In a fourth aspect, the present application further provides a circuit system. The circuitry may be one or more chips, such as a system-on-a-chip (SoC). The circuit system includes: at least one processing circuit; the at least one processing circuit is configured to execute the first aspect of the embodiments of the present application and any one of the possible designs of the first aspect of the embodiments of the present application.

In a fifth aspect, embodiments of the present application further provide an electronic device, where the electronic device includes a module/unit that performs the method of the first aspect or any one of the possible designs of the first aspect; these modules/units may be implemented by hardware, or by hardware executing corresponding software.

In a sixth aspect, an embodiment of the present application further provides a computer-readable storage medium, where the computer-readable storage medium includes a computer program, and when the computer program runs on an electronic device, the electronic device is enabled to execute a technical solution of any one of the first aspect of the present application and the first aspect of the present application as designed.

In a seventh aspect, a program product in the embodiments of the present application includes instructions, and when the program product runs on an electronic device, the electronic device is enabled to execute the technical solution of the first aspect and any possible design of the first aspect of the embodiments of the present application.
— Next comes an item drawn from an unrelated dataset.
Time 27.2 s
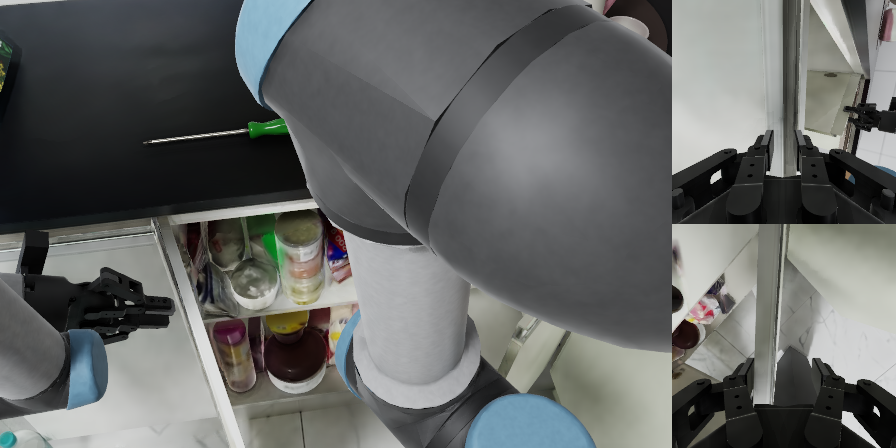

In addition, the beneficial effects of the second to seventh aspects can be seen from the beneficial effects of the first aspect, and are not described herein again.

Drawings

Fig. 1A is a schematic diagram of recording an unlocking voice of an electronic device according to an embodiment of the present application;

fig. 1B is one of unlocking schematic diagrams of an electronic device according to an embodiment of the present application;

fig. 1C is one of the unlocking schematic diagrams of the electronic device provided in the embodiment of the present application;

fig. 2 is a schematic hardware structure diagram of an electronic device according to an embodiment of the present disclosure;

fig. 3 is a schematic diagram of a software structure of an electronic device according to an embodiment of the present application;

FIG. 4 is a schematic flowchart of training a voiceprint feature model according to an embodiment of the present application;

fig. 5A is a schematic view of recording an unlocking voice of an electronic device according to an embodiment of the present application;

fig. 5B is a schematic view of recording an unlocking voice of an electronic device according to an embodiment of the present application;

FIG. 6 is a schematic flow chart illustrating fusion of voiceprint features provided by an embodiment of the present application;

fig. 7 is an exemplary flowchart of an electronic device unlocking method provided in an embodiment of the present application;

fig. 8A is one of unlocking schematic diagrams of an electronic device according to an embodiment of the present application;

fig. 8B is one of unlocking schematic diagrams of an electronic device according to an embodiment of the present application;

fig. 9 is one of unlocking schematic diagrams of an electronic device according to an embodiment of the present application;

fig. 10 is one of unlocking schematic diagrams of an electronic device according to an embodiment of the present application;

fig. 11A is one of unlocking schematic diagrams of an electronic device according to an embodiment of the present application;

fig. 11B is a schematic diagram of an electronic device lock provided in an embodiment of the application;

fig. 12 is one of unlocking schematic diagrams of an electronic device according to an embodiment of the present application;

fig. 13 is one of unlocking schematic diagrams of an electronic device according to an embodiment of the present application;

fig. 14 is one of unlocking schematic diagrams of an electronic device according to an embodiment of the present application;

fig. 15 is an exemplary flowchart of an electronic device unlocking method provided in an embodiment of the present application;

fig. 16 is a scene schematic diagram of unlocking an electronic device according to an embodiment of the present application;

fig. 17 is a block diagram of an electronic device provided in an embodiment of the present application.

Detailed Description

Currently, terminal devices can be unlocked using faces, irises, fingerprints, or voices. The sound unlocking process comprises the following steps:

referring to fig. 1A, a user may record a segment of unlocking voice in advance, and the terminal device may obtain a voiceprint feature of the user according to the unlocking voice recorded by the user and store the voiceprint feature. When the user needs to unlock the terminal device, referring to fig. 1B, the user may input the unlocking voice, and the terminal device may obtain the voiceprint feature according to the unlocking voice. The terminal device may compare the acquired voiceprint features with the stored voiceprint features, determine to unlock when the acquired voiceprint features are consistent with the stored voiceprint features, and present a main interface to the user, where the main interface includes a plurality of application icons, as specifically shown in fig. 1B.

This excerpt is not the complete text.